#  DataChain: The Context Layer for Unstructured Data
[](https://pypi.org/project/datachain/)
[](https://pypi.org/project/datachain)
[](https://codecov.io/gh/datachain-ai/datachain)
[](https://github.com/datachain-ai/datachain/actions/workflows/tests.yml)
[](https://deepwiki.com/datachain-ai/datachain)

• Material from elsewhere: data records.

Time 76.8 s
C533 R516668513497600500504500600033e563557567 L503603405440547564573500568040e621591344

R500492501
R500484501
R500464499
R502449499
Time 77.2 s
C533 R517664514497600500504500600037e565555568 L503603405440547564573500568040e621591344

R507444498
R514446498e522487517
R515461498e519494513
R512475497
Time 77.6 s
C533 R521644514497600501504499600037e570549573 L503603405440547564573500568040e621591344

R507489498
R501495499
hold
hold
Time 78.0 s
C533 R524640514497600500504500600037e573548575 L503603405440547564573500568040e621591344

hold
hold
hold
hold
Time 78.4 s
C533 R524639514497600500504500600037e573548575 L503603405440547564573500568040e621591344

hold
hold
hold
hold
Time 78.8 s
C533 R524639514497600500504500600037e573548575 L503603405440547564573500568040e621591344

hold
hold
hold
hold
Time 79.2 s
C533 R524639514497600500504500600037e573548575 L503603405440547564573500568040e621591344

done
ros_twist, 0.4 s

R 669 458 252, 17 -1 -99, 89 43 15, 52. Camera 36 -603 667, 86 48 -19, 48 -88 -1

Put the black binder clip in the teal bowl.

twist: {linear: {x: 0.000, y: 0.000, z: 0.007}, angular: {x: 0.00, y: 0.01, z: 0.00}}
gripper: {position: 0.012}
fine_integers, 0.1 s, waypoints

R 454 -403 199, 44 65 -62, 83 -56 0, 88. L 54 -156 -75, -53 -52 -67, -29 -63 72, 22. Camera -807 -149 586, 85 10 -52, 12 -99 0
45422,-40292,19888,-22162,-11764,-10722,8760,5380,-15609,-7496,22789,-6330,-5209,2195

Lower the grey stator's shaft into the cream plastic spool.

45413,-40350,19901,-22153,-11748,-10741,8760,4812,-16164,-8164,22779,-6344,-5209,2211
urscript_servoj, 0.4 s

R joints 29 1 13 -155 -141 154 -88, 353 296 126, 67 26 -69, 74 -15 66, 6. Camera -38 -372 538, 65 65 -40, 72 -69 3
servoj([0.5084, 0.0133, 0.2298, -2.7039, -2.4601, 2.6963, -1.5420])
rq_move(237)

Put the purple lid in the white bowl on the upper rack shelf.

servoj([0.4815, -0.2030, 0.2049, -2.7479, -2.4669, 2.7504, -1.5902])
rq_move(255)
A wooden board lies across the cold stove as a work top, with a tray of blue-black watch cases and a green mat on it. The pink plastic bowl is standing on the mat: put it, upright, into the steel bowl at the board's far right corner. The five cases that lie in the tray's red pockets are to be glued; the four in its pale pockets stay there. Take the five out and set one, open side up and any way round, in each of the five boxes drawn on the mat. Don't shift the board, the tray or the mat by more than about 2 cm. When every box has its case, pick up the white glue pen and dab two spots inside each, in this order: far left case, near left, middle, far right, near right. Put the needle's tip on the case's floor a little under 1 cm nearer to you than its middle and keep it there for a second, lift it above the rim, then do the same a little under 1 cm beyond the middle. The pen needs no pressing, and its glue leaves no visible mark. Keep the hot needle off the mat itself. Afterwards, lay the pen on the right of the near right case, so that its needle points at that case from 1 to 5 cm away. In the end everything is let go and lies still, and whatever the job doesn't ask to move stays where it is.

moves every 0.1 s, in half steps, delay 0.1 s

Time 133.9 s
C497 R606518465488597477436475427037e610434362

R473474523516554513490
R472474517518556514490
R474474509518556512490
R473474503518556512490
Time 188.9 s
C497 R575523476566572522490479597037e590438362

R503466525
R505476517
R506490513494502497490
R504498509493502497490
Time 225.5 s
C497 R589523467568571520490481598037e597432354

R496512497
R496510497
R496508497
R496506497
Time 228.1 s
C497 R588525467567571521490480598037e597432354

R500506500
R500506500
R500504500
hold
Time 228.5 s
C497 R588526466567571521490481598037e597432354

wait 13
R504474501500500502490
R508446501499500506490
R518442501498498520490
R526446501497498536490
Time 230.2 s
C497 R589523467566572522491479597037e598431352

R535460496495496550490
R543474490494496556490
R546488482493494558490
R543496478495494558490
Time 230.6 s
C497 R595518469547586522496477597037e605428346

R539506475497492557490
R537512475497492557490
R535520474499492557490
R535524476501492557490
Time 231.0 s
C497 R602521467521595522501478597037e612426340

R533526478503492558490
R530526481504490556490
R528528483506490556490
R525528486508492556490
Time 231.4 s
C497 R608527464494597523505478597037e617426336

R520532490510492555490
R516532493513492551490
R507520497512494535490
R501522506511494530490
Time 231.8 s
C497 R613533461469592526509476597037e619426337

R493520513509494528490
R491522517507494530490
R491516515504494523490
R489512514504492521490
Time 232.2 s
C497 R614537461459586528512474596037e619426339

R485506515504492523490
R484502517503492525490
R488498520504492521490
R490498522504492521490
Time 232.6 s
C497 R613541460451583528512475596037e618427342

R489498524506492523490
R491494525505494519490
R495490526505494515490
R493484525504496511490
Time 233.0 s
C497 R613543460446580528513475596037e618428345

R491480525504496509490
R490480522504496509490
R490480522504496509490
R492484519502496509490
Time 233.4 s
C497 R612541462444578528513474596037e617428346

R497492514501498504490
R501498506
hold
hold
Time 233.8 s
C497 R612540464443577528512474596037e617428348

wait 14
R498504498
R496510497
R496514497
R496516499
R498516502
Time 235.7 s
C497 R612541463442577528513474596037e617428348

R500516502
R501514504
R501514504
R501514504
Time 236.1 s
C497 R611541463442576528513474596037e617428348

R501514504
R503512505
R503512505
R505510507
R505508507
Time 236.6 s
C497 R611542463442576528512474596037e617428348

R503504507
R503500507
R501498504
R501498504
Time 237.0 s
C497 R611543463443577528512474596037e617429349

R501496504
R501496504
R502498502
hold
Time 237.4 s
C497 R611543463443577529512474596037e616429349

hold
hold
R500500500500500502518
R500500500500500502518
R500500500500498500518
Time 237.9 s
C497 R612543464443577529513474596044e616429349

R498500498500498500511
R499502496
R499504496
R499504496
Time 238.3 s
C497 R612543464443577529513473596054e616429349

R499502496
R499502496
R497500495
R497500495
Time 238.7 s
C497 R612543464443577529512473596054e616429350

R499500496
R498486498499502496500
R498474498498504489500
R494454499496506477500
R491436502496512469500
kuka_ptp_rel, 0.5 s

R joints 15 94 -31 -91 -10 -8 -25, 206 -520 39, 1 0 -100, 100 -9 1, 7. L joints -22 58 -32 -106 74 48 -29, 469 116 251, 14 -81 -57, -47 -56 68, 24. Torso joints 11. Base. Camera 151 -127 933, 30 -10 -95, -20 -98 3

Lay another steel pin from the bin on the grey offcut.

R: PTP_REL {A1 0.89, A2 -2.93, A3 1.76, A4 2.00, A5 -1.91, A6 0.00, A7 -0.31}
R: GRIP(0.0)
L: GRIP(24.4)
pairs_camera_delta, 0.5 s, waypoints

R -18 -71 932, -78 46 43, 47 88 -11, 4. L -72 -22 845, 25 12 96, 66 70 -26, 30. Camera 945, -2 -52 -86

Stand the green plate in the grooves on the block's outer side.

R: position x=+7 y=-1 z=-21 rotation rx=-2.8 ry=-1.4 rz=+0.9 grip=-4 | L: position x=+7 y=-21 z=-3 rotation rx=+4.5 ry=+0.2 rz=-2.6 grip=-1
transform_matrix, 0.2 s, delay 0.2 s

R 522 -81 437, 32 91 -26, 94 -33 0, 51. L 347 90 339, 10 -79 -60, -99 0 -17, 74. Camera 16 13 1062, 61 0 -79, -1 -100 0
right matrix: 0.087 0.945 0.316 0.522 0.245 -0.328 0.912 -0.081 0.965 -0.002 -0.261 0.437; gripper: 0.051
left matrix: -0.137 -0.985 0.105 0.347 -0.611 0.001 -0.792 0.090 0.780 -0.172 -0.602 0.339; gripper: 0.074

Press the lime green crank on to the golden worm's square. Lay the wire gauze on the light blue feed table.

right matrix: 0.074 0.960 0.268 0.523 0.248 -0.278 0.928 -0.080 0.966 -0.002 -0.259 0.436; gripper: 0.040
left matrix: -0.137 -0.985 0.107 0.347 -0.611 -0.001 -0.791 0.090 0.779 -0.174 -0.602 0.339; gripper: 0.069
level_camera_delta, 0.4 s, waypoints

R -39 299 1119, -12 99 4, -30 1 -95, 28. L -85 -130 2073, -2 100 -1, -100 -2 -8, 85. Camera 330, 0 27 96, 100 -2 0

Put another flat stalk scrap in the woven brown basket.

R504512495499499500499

**A Python library that turns files in S3, GCS, and Azure into versioned, typed datasets, queryable at warehouse speed.**
- **Compute Engine**: parallel and distributed Python over files. Async I/O, checkpoint recovery, incremental updates.
- **Dataset DB**: Pydantic schemas, versioning, file pointers, automatic lineage. Sub-second filter, join, and similarity search over hundreds of millions of records.
Optional, for agent workflows:
- **Knowledge Base**: markdown summaries derived from the Dataset DB and enriched by LLM. Readable by humans and LLMs.
- **Agent Harness**: skill and MCP server that plug all three into Claude Code, Cursor, Codex, GitHub Copilot, and Pi, so they understand your data.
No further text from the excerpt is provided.